Deploying to the Internet

Option 1 β€” Hugging Face Spaces (free, recommended)

HF Spaces runs the Docker container for free with automatic HTTPS.

  1. Create a Space at https://huggingface.co/new-space

    • SDK: Docker
    • Visibility: Public
  2. Add the HF remote and push:

    git remote add hf https://YOUR_HF_USERNAME:YOUR_HF_TOKEN@huggingface.co/spaces/YOUR_HF_USERNAME/soci
    git push hf master:main
    

    Get a write token at https://huggingface.co/settings/tokens (select Write + Inference Providers permissions).

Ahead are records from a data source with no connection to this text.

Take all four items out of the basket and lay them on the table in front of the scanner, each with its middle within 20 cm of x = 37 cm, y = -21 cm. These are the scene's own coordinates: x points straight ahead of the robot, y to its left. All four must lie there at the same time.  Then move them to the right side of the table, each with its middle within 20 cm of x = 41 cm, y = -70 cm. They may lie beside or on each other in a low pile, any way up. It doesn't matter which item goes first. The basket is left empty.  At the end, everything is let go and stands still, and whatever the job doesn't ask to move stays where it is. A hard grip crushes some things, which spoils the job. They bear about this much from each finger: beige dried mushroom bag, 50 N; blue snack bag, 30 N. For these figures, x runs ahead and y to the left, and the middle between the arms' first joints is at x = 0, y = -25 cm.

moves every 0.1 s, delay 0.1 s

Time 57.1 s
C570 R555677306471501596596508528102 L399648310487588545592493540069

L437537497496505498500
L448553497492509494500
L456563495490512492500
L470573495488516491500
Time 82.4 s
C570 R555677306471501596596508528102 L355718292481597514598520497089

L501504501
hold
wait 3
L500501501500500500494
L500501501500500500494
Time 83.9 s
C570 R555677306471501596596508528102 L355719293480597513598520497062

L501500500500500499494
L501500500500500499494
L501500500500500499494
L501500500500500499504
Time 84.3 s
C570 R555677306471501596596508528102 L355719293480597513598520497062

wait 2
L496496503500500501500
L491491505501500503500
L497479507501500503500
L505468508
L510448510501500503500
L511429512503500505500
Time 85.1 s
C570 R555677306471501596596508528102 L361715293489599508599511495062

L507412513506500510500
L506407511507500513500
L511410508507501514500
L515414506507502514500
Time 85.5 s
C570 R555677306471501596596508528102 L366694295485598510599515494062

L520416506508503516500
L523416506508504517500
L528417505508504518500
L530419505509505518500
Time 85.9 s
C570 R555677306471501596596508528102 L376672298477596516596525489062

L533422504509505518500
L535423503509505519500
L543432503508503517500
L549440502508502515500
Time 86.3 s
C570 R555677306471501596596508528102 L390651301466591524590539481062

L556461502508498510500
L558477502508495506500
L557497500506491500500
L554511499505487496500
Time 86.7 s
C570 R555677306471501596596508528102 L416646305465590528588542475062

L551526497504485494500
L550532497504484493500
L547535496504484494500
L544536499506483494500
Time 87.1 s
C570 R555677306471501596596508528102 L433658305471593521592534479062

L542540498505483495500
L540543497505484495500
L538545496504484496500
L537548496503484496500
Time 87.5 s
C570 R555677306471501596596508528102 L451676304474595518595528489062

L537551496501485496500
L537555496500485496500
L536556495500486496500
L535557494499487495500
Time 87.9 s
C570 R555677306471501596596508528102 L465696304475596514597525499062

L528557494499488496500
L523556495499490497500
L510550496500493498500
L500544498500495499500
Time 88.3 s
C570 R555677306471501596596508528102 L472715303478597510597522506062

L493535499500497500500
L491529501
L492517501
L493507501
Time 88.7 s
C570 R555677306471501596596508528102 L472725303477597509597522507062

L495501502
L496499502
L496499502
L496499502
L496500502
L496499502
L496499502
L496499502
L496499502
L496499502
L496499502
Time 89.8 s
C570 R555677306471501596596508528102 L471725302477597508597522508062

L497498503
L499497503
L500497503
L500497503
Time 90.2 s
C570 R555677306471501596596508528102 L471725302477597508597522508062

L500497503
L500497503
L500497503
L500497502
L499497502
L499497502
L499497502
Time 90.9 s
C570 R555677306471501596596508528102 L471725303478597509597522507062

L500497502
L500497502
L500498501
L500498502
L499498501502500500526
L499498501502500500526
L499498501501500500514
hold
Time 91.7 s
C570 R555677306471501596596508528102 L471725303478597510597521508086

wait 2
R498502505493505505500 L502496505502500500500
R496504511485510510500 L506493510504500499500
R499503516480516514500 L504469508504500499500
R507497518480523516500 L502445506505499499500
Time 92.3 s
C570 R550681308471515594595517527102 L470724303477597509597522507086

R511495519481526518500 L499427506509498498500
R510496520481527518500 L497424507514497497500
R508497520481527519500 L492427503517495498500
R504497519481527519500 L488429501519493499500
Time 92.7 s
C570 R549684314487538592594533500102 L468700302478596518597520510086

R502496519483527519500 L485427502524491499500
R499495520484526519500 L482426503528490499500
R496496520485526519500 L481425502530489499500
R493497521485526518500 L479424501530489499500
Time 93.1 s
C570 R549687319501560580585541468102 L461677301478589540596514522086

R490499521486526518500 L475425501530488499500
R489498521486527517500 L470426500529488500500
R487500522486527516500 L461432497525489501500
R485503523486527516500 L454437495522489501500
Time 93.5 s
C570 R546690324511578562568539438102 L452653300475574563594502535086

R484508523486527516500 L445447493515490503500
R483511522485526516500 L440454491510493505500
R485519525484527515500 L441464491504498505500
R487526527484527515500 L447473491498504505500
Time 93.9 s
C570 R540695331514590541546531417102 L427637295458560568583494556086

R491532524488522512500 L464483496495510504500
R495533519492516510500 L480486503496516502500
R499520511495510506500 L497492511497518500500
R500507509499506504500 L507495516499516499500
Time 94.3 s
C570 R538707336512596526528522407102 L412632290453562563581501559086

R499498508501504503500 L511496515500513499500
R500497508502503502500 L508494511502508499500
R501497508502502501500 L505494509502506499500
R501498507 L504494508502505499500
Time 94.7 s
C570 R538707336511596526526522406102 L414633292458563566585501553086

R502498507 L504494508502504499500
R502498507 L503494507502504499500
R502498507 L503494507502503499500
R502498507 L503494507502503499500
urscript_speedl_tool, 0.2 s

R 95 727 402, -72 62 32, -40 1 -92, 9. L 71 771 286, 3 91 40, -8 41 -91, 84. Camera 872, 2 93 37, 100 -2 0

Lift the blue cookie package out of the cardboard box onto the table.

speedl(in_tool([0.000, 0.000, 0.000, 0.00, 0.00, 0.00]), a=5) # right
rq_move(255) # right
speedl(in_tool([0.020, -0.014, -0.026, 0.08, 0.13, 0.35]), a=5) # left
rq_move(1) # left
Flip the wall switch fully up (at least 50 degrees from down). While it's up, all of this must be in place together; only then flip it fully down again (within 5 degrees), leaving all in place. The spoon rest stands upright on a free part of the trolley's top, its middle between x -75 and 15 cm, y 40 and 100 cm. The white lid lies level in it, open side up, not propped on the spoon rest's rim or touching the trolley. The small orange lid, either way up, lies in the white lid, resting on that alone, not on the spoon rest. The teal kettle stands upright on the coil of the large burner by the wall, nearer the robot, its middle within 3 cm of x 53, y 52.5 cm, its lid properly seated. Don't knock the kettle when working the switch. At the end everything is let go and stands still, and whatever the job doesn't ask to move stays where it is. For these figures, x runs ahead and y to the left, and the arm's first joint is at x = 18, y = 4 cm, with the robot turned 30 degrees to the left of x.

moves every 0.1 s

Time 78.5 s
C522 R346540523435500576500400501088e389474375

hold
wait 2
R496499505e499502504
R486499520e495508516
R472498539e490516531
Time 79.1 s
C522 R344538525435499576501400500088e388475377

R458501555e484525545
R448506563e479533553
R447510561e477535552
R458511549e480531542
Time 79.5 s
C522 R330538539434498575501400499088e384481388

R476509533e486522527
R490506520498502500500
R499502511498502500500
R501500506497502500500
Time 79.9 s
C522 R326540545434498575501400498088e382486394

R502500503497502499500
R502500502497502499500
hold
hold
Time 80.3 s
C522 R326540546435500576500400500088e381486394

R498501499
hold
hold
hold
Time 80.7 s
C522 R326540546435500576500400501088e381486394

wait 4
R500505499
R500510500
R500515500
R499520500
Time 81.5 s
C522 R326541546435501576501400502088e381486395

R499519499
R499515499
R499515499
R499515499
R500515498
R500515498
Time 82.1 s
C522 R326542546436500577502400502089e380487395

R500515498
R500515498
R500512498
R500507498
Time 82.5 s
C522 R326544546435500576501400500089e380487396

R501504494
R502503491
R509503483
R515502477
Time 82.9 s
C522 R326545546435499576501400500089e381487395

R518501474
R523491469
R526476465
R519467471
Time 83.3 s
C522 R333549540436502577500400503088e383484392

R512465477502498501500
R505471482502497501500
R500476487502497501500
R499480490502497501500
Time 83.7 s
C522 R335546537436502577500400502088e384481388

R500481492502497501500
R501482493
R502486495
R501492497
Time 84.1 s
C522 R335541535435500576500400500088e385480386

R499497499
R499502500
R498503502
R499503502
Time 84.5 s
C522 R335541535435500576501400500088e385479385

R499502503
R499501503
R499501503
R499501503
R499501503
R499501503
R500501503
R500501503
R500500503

  3. Add Space secrets (Settings β†’ Variables and Secrets):

    Secret Value
    SOCI_PROVIDER gemini
    GEMINI_API_KEY your AI Studio key
    GITHUB_TOKEN GitHub PAT (repo read/write)
    GITHUB_OWNER your GitHub username
    GITHUB_REPO_NAME Soci
  4. Your Space rebuilds automatically on every push. Visit https://YOUR_HF_USERNAME-soci.hf.space

Free-tier tip: Gemini free tier = 5 RPM, ~1500 requests/day (resets midnight Pacific). The default LLM probability is set to 45% which gives ~10 hours of AI-driven simulation per day. Use the 🧠 slider in the toolbar to adjust at runtime.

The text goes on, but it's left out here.